Толстовцы, вашу мать. Сколько же оправданий находит подлость и трусость. Ужо я тебя, щенок зажравшийся…
- Ничего такого Господь не говорил, это ты что-то напутал, отрок. Имел он в виду людей, у которых совесть есть, ибо устыдился тот, кому щёку подставили. Волкам же ненасытным Христос горло подставлять не учил. Всё, братья, простите меня, спаси вас Бог за честь великую. Пойдём мы с братом Андреем это дело обсудим.
- Чего молчал-то? - уже на улице спросил он у хозяина.
- А чего лезть-то к вам со своими заботами? У вас своих дел невпроворот, может ещё похлеще наших.
- Прав ты, тёзка, но и неправ. Ты нас, как друзей, встретил, а за помощью, как к друзьям, не обратился. Так я не понял - мы друзья или нет?
- Устыдил, - вздохнул Андрей, берясь за ручку двери.
- Неделю назад, - рассказывал он уже дома, - пришли пятеро. Мужики матёрые, с оружием. Не одни они были, охотники наши потом по следам посмотрели, - на опушке их ещё самое малое человек семь ждали. А у меня оружие держать человек пять всего может, да и то… Остальные либо старики, либо молодёжь зелёная. Биться, - полдеревни положу, а осилю ли - бабка надвое сказала. Платить невмочь, да и обнаглеют.
Прав этот хитрован Иувеналий, хотя, чует моё сердце, без него тут не обошлось. Грех это, - про брата плохое мыслить, но уж очень у него глаза бегают. Нутром чую, - он навёл, прости меня, Господи. Коли вы уж сами этот вопрос затронули, не стану скрывать, - без вас нам их не одолеть.

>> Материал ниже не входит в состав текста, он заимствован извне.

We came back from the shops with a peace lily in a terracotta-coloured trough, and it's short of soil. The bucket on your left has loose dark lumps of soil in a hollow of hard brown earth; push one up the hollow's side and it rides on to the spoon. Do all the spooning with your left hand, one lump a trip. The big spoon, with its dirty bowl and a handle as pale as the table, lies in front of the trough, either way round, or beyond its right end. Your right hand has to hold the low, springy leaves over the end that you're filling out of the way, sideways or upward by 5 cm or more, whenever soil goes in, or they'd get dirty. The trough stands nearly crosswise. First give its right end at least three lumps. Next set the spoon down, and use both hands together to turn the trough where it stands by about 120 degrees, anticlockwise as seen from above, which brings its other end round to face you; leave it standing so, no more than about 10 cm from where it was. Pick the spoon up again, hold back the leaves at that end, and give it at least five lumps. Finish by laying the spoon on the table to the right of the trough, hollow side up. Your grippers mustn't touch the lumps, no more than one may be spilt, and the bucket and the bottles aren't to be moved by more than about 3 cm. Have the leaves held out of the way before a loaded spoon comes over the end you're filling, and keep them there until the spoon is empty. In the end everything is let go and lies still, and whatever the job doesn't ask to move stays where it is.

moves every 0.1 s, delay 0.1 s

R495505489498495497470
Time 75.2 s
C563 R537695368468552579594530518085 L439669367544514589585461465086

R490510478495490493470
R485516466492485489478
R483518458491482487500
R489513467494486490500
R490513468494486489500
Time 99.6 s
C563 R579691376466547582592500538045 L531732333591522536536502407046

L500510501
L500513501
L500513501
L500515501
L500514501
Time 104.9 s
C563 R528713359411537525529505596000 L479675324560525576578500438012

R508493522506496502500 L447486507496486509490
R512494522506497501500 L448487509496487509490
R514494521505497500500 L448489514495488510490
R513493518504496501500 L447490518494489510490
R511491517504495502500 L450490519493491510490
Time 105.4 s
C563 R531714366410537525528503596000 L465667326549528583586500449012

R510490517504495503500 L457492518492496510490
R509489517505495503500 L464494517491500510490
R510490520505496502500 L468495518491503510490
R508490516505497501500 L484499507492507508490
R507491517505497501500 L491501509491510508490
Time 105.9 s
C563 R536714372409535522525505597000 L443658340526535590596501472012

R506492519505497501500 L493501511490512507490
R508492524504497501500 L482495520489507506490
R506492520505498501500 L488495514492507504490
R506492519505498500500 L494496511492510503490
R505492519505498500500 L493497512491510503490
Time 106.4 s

- Зачем же он к нам обратился, если хвост замаран? - вслух подумал Акела.
- А куда нас девать? - ухмыльнулся Барс, - он нас стравит, а, кто бы не победил - он у всех в фаворе.
- Резонно, - недобро оскалился Акела, - как обычно, хитрая лиса сама себя перехитрила.

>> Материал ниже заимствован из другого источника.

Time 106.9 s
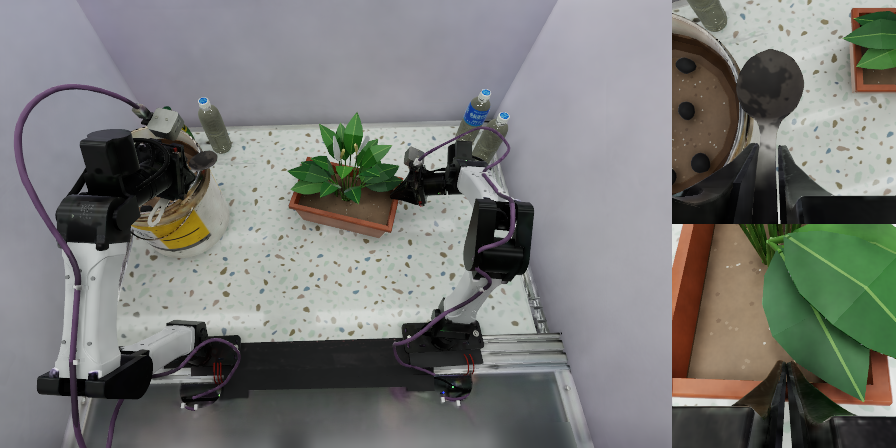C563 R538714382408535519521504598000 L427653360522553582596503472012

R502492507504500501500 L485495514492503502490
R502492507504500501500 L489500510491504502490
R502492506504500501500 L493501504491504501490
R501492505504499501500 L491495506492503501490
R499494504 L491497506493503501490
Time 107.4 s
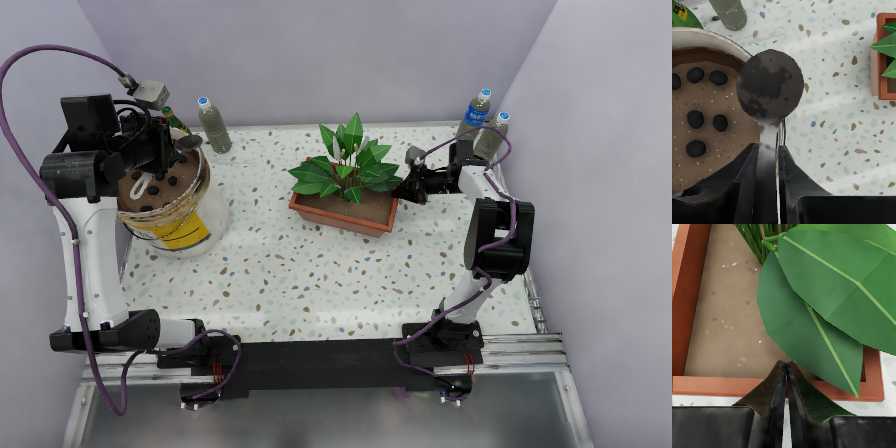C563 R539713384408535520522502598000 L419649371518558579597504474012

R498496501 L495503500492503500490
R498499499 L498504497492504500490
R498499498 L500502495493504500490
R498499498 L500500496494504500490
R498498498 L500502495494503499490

- Ох, втравил я вас, - вздохнул тяжко Андрей.
- Да ладно, Андрей, - хохотнул Васька, - не переживай ты так. Этим двум волкодавам, - он кивнул на Барса с Акелой, - твои волки - закуска. Ну и я, глядишь, кого-нибудь за пятку цапну.
- Волкодавам? - озадаченно повторил Андрей, растерянно переводя взгляд с Акелы на тёзку.
- Да это так, тёзка, - улыбнулся Барс, - шуточка одна наша старая. Ты-то согласен, что на волков закон Божий не распространяется?
- Ну, так, знамо дело, волк - он волк и есть.
- Тогда слушай…
…В назначенный день из веси в сторону ближайшей опушки медленно выехали двое гружённых саней. Ветки кустов и деревьев обросли пушистым куржаком, белым одеялом укутана спящая земля, застыл лес в зимней шубе. В холодных лучах солнца, выкатившегося из-за кромки леса, эта застывшая красота вспыхнула, радужно засияв. Не хотелось верить, что скоро эта красота поблекнет. Взрытый и истоптанный ногами снег запятнается пролитой кровью, которую с жадностью слижут ночные хищники. Жаль поганить. Но! Первой телегой правил старшина деревни, второй - охотник-капканщик Иувеналий. Уже подъезжая к условленному месту, Андрей увидал - их ждут. Похоже, вся стая в сборе. Что ж, оно и к лучшему.